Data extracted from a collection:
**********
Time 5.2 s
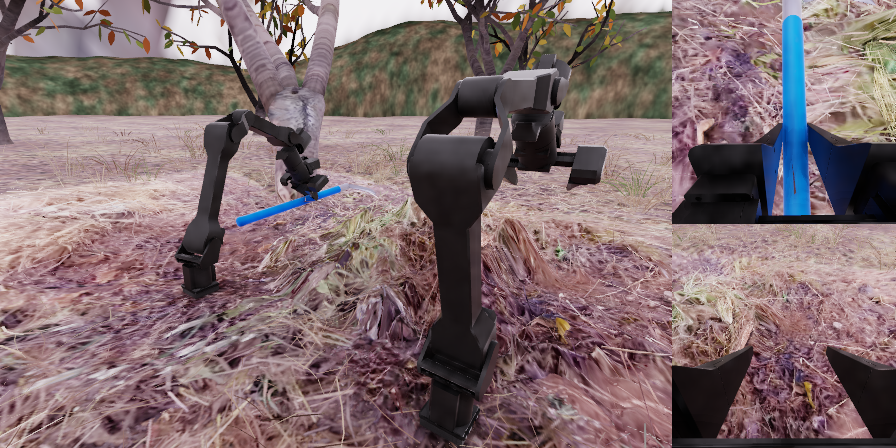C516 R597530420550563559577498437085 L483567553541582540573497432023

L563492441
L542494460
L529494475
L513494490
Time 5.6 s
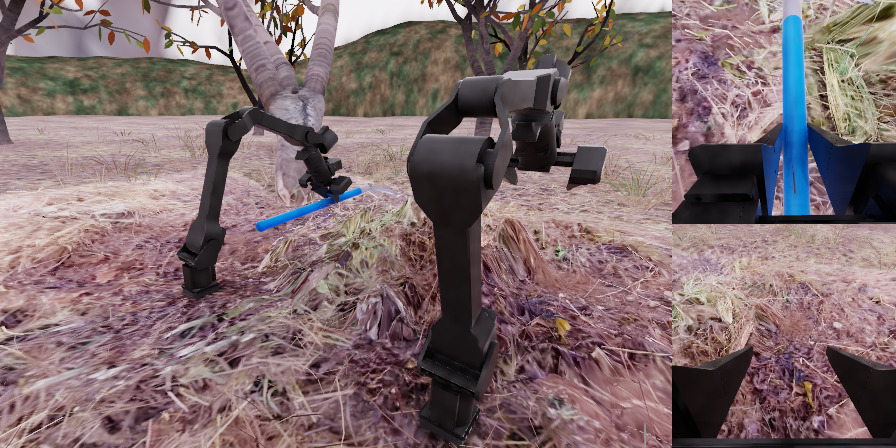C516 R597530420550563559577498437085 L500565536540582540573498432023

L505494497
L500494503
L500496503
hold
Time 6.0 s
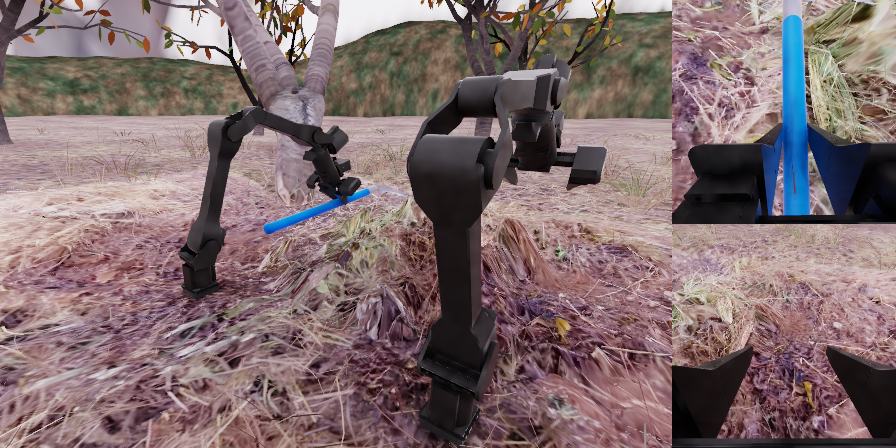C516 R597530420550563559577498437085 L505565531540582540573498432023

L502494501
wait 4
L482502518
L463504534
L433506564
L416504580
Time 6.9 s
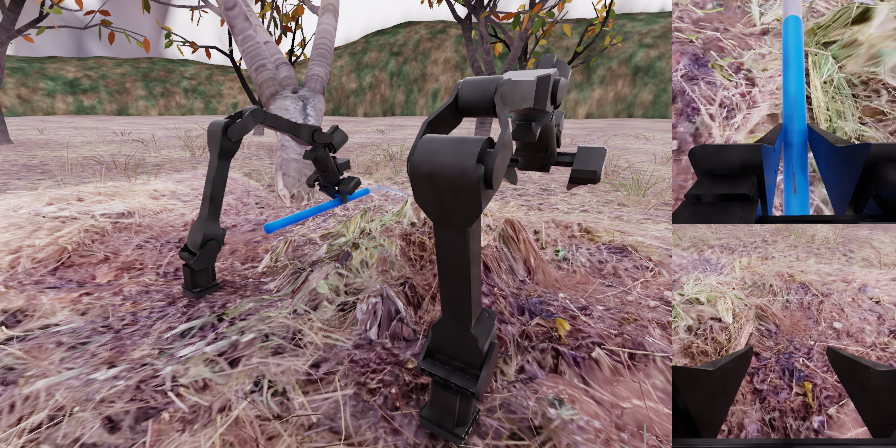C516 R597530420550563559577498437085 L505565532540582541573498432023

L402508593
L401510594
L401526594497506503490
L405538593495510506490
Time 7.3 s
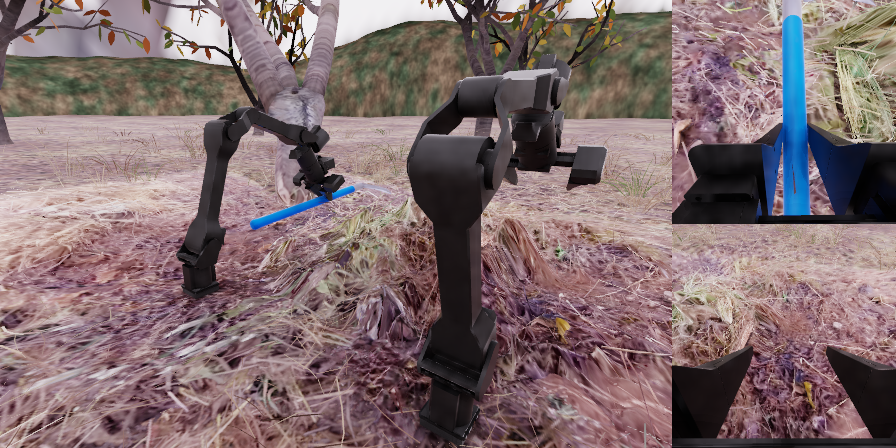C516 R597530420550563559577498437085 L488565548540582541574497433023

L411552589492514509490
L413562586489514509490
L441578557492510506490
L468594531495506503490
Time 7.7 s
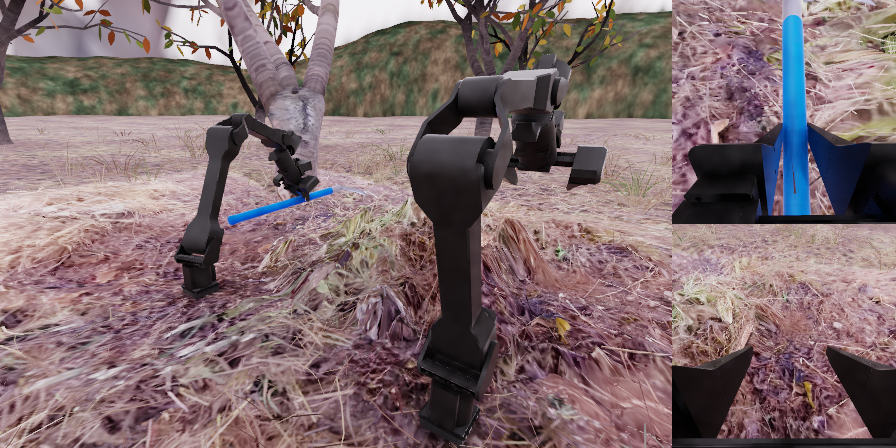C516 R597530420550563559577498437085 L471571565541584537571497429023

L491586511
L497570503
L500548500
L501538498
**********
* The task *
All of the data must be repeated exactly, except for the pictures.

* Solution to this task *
Time 5.2 s
C516 R597530420550563559577498437085 L483567553541582540573497432023

L563492441
L542494460
L529494475
L513494490
Time 5.6 s
C516 R597530420550563559577498437085 L500565536540582540573498432023

L505494497
L500494503
L500496503
hold
Time 6.0 s
C516 R597530420550563559577498437085 L505565531540582540573498432023

L502494501
wait 4
L482502518
L463504534
L433506564
L416504580
Time 6.9 s
C516 R597530420550563559577498437085 L505565532540582541573498432023

L402508593
L401510594
L401526594497506503490
L405538593495510506490
Time 7.3 s
C516 R597530420550563559577498437085 L488565548540582541574497433023

L411552589492514509490
L413562586489514509490
L441578557492510506490
L468594531495506503490
Time 7.7 s
C516 R597530420550563559577498437085 L471571565541584537571497429023

L491586511
L497570503
L500548500
L501538498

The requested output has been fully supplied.